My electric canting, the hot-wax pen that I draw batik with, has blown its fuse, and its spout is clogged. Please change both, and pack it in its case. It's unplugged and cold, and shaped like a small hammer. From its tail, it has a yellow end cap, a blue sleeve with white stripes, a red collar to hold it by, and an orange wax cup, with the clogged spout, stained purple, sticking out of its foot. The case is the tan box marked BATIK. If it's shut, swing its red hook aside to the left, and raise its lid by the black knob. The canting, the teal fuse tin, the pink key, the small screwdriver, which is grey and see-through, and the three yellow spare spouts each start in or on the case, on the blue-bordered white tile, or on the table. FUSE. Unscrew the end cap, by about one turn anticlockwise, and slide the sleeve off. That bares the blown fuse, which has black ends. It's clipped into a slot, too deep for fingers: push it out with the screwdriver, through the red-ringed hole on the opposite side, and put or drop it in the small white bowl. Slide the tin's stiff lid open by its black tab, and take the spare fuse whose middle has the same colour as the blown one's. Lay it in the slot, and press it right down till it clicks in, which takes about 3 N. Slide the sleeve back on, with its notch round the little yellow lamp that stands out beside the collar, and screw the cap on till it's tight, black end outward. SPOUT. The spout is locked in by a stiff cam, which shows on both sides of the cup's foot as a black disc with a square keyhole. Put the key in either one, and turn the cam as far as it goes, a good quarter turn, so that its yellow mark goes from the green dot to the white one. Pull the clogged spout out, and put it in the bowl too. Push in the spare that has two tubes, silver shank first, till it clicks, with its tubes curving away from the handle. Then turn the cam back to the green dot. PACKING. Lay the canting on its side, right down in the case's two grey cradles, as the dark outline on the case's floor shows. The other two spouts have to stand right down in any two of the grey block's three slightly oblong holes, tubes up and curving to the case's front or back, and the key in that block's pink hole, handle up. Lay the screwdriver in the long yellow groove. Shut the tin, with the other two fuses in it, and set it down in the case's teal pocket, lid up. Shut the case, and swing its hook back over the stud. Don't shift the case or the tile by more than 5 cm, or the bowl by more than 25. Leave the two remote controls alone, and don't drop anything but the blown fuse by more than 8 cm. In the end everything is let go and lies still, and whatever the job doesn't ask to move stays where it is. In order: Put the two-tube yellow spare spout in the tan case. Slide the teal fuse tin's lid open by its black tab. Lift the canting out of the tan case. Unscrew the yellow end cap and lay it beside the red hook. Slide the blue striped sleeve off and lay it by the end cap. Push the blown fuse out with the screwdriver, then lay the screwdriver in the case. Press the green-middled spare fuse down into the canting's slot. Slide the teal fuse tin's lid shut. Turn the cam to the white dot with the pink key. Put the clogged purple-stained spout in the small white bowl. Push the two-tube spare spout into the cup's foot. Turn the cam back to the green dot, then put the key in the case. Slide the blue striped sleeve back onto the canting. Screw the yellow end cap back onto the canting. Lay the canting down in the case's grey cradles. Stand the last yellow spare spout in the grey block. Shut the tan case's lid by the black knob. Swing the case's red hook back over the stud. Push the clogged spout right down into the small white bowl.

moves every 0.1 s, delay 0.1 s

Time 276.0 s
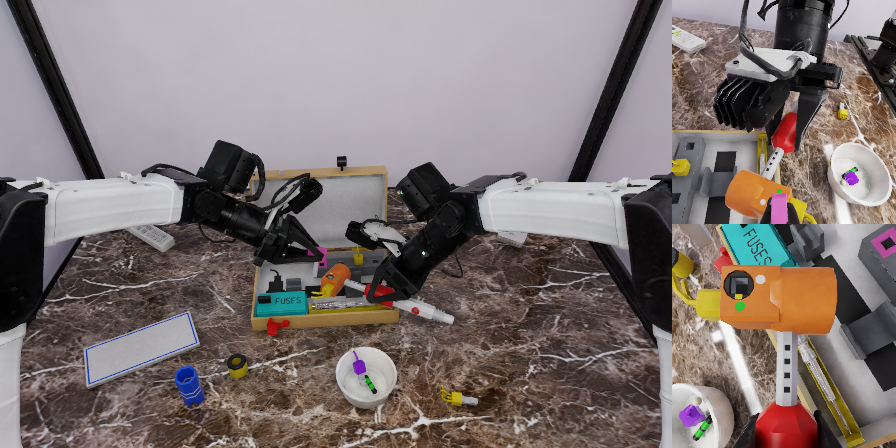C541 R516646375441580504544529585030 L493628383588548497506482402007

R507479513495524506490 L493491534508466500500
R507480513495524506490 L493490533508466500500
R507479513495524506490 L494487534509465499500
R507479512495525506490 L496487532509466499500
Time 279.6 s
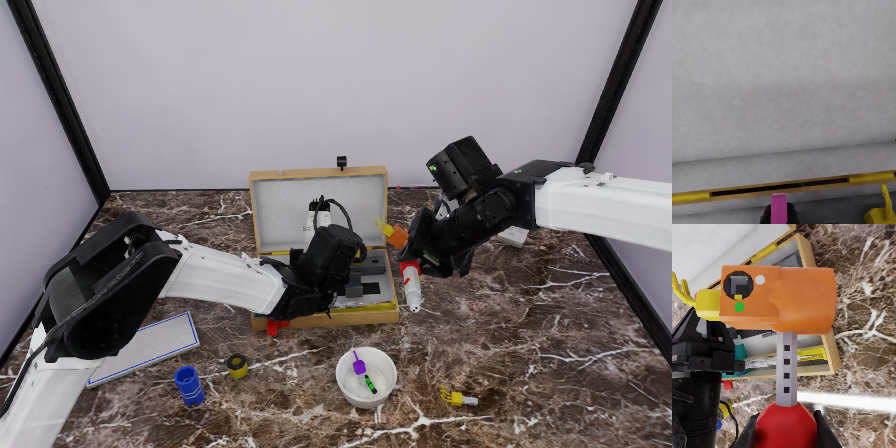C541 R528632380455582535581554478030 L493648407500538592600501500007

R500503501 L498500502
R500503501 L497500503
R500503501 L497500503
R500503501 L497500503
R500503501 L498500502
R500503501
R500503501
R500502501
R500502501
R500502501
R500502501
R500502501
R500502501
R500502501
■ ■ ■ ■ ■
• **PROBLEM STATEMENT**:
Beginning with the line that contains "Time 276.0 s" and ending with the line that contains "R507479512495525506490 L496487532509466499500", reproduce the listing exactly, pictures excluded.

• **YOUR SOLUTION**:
Time 276.0 s
C541 R516646375441580504544529585030 L493628383588548497506482402007

R507479513495524506490 L493491534508466500500
R507480513495524506490 L493490533508466500500
R507479513495524506490 L494487534509465499500
R507479512495525506490 L496487532509466499500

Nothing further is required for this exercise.